Efficace également, Henri Verneuil, avec I comme Icare. Une dissection, relativement austère, des mécanismes utilisés par le pouvoir pour manipuler l'opinion publique et couvrir un crime en en faisant au besoin commettre d'autres. On en retient surtout la scène saisissante où, sous la direction d'un scientifique, deux hommes, deux individus moyens, servent de cobayes dans une expérience qui teste l'instinct de violence et le seuil d'obéissance. Belle interprétation d'Yves Montand, juge obstiné, patient et courageux, à la recherche de la vérité.
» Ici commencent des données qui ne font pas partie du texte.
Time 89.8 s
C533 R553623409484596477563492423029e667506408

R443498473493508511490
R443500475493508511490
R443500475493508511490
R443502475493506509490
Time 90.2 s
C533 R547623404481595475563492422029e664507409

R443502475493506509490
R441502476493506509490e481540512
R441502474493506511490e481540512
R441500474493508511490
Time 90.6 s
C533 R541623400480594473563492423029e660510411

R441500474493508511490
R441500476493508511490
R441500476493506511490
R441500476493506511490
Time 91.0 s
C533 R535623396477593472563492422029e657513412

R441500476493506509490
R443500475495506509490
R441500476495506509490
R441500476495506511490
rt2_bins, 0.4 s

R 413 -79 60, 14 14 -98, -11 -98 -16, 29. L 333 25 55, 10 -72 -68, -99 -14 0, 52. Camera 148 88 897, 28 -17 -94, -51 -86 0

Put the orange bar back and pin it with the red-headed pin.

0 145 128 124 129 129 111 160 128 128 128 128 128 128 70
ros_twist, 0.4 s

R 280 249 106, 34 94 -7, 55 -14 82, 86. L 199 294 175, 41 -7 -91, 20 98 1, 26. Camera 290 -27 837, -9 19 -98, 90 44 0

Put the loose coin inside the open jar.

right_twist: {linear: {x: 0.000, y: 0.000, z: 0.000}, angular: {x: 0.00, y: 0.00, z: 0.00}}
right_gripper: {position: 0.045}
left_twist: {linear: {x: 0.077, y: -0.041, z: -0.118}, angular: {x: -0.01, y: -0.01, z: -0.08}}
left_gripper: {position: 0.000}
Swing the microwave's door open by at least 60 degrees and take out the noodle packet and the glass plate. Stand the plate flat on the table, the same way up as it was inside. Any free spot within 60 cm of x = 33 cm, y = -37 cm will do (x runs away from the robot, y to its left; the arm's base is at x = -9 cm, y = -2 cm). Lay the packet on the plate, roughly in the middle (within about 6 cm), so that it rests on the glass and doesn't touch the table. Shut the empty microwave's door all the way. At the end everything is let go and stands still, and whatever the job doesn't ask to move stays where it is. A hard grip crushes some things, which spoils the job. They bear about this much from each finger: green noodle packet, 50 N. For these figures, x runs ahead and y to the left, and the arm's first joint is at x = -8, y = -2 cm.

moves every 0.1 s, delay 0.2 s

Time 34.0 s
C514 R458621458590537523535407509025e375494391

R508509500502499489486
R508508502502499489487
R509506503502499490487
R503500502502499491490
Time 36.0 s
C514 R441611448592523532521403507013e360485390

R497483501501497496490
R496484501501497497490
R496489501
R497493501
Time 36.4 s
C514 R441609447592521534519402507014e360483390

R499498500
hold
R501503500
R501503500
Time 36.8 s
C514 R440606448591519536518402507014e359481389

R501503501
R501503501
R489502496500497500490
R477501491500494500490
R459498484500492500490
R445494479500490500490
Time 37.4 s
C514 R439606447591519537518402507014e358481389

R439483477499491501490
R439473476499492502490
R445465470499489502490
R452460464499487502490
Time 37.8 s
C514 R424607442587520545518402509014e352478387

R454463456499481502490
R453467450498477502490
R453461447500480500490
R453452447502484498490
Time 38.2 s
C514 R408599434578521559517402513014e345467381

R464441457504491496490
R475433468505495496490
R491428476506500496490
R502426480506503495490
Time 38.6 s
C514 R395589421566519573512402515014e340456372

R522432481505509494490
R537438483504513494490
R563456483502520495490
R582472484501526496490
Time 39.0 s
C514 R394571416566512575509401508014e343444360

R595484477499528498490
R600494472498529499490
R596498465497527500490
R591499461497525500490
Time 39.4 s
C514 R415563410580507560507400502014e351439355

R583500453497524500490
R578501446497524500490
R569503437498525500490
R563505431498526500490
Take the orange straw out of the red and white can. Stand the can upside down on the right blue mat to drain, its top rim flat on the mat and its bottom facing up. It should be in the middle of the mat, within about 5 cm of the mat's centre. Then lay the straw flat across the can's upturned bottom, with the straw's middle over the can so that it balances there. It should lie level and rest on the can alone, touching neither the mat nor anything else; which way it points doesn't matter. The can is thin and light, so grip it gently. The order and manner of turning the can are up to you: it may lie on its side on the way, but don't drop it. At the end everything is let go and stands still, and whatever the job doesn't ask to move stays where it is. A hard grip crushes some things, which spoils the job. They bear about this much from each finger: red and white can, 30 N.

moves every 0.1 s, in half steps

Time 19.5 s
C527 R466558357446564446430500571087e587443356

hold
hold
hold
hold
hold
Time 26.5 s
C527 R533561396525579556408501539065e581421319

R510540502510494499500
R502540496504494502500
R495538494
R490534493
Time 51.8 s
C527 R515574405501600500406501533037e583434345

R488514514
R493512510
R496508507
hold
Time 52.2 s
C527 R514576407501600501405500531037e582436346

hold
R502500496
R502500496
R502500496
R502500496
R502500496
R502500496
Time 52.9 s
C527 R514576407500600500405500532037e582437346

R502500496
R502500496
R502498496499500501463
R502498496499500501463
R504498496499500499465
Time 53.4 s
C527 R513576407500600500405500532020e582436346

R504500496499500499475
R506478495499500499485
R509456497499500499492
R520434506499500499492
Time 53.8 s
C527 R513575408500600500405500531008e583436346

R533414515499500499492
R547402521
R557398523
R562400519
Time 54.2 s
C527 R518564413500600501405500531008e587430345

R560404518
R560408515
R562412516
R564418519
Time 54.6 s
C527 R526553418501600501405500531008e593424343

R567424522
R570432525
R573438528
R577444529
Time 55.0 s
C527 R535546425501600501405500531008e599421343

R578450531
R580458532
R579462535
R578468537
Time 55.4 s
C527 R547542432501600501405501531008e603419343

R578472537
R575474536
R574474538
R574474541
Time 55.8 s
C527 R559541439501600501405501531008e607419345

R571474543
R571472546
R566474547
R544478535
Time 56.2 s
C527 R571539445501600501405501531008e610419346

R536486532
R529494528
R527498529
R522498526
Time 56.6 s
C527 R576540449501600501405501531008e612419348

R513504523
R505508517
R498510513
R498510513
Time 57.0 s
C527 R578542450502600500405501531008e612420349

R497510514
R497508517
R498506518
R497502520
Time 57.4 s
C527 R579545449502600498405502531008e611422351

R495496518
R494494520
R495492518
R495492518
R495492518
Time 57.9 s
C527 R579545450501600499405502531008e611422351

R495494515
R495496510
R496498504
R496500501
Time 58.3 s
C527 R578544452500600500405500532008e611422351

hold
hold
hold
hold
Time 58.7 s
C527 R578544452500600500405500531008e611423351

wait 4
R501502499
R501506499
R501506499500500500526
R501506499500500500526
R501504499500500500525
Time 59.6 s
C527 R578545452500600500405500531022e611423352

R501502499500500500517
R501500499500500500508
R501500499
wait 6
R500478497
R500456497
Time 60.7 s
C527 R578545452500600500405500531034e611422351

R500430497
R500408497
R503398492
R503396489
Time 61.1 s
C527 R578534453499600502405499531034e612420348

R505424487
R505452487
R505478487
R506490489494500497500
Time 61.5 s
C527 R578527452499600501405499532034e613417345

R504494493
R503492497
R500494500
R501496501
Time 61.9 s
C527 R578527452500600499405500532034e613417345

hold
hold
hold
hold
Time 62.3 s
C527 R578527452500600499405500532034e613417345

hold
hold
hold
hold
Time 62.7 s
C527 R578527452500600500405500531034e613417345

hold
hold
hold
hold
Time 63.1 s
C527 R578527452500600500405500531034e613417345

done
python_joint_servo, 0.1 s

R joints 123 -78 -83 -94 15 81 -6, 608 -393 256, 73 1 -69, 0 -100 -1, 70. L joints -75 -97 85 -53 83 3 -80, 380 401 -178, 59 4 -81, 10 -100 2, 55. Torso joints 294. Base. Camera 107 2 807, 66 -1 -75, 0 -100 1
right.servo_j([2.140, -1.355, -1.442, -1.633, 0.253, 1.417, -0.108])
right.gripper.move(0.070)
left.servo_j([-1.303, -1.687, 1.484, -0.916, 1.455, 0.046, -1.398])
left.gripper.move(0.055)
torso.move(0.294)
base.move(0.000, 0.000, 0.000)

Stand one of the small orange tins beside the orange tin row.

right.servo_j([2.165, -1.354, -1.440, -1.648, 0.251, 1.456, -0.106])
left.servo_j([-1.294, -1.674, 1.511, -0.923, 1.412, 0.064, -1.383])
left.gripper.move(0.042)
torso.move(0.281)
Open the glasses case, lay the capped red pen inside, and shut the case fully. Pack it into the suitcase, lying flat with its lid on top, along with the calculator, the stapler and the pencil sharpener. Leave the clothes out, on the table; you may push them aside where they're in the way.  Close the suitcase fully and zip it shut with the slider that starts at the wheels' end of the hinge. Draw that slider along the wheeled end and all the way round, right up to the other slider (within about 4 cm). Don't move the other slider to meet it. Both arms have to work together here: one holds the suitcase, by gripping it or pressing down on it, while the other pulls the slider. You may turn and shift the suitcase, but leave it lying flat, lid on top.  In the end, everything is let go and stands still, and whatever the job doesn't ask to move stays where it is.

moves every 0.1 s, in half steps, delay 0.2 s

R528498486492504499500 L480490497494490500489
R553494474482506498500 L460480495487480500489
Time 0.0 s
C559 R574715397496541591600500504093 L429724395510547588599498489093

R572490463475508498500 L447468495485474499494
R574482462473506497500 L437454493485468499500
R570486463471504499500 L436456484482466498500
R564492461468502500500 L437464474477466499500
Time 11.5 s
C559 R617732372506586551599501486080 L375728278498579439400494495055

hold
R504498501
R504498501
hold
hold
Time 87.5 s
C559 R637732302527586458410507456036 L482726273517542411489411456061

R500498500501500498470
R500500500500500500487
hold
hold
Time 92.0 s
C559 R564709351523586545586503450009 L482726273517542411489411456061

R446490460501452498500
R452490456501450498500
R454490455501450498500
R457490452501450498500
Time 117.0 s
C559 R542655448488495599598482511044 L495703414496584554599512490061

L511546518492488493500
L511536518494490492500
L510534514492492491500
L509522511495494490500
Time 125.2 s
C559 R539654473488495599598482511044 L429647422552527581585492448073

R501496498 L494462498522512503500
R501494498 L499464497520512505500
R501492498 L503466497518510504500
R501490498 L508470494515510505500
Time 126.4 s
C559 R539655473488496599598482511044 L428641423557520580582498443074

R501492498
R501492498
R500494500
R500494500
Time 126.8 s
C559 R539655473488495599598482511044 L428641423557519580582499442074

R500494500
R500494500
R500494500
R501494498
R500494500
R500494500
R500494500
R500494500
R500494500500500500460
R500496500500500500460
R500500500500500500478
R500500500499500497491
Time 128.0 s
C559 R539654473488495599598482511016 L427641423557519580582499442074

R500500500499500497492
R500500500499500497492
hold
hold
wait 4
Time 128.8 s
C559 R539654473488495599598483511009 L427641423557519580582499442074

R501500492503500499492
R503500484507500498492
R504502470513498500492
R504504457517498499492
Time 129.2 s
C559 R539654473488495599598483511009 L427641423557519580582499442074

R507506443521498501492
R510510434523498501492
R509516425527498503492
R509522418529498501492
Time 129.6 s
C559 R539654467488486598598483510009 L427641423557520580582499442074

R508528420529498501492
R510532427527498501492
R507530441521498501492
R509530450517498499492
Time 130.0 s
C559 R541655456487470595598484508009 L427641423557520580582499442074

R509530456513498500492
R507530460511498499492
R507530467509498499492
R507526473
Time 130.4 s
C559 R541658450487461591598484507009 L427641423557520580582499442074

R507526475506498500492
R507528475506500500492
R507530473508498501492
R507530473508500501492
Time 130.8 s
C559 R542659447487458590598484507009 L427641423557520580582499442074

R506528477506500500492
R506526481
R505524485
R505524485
Les Français, cette année, ont-ils moins envie de rire ? Si l'on excepte Le guignolo, il faut descendre relativement bas dans la liste des succès de fréquentation pour trouver trois divertissements : C'est pas moi, c'est lui, gentille amusette ; On a volé la cuisse de Jupiter, où Philippe de Broca réunit dans une invraisemblable poursuite policière en Grèce le couple vedette de Tendre poulet, Annie Girardot et Philippe Noiret, et Courage, fuyons, où Yves Robert, moins en verve que d'habitude, esquisse le portrait d'un sympathique lâche, Jean Rochefort, aux prises avec une bien belle vamp, Catherine Deneuve. Quant aux Bronzés font du ski, suite logique des Bronzés de la saison précédente, toujours avec l'équipe du café-théâtre Le Splendid, ils n'ont pas vraiment fait courir les foules. Plus frappant encore dans le même registre : Claude Zidi lui-même, naguère recordman des entrées, est en nette perte de vitesse, du moins avec Bête mais discipliné, longuettes tribulations d'un deuxième classe doté des rondeurs benoîtes de Jacques Villeret, car Les sous-doués, chronique d'une classe de cancres, se hissent lentement vers le tableau d'honneur du box-office.

Seul, dans le domaine de la comédie un peu grinçante, jouant — de loin — la satire sociale contemporaine, François Leterrier a fait vraiment parler de lui avec l'adaptation d'une bande dessinée à succès — La course du rat, de Gérard Lauzier — qu'il a transformée en un Je vais craquer très... mode et assez bien accueilli grâce, notamment, à ses interprètes.

Romanesque

Les Français ont, en revanche, très bien aimé un somptueux mais bien sombre mélodrame, fidèlement adapté d'un classique britannique du siècle dernier, Tess, d'après Thomas Hardy. Une fresque à l'incontestable beauté formelle, curieusement signée Roman Polanski. Un Polanski qui a mis de côté son goût pour l'étrange, la violence et le morbide, pour tourner avec une sagesse exemplaire, presque compassée, des images aussi belles que la jeune héroïne, Nastassia Kinski.

Réalisation de prestige, mais dont le romanesque sans complexes a séduit. Plus que le volontaire souci de rigueur — dans la somptuosité — d'une autre grande entreprise de prestige, audacieuse et ruineuse mais qui reste l'un des événements de la saison : le Don Giovanni de Joseph Losey. Les plus grands interprètes internationaux, un décor grandiose, le Palladio, et le sublime opéra de Mozart, in extenso, joué, chanté, tourné en décors naturels : la gageure était de taille. Ce Don Giovanni marque l'année d'une pierre blanche.

Du reste de la production, on peut mentionner des comédies de mœurs comme La gueule de l'autre, comédie de Pierre Tchernia, avec Poiret et Serrault, L'associé, satire de René Gainville avec le même Serrault, L'empreinte des géants, tirée par Robert Enrico d'un roman d'Hortense Dufour sur la vie dans les chantiers de construction d'autoroutes, ou encore Le mors aux dents, de Laurent Heynemann, sur les dessous peu reluisants du monde des courses. Et, surtout, des comédies sentimentales comme Il y a longtemps que je t'aime, où Jean-Charles Tachella fait découvrir les joies de la séparation après vingt-cinq ans de mariage, avec Marie Dubois et Jean Carmet, et Chère inconnue, triste histoire d'un frère paralysé et d'une sœur solitaire à la recherche d'un amour épistolaire, où Moshe Mizrahi a eu la chance de compter sur trois grands interprètes, Delphine Seyrig, Jean Rochefort et, surtout, magistrale toujours, Simone Signoret.

Originalité

Quelques œuvres, enfin, se détachent du lot par l'originalité de leur ton. D'abord, diversement accueilli mais d'une maîtrise incontestable, l'étrange et grinçant Buffet froid de Bernard Blier, où Depardieu, décidément vedette, Carmet et Bernard Blier incarnent un trio amoral qui tue froidement.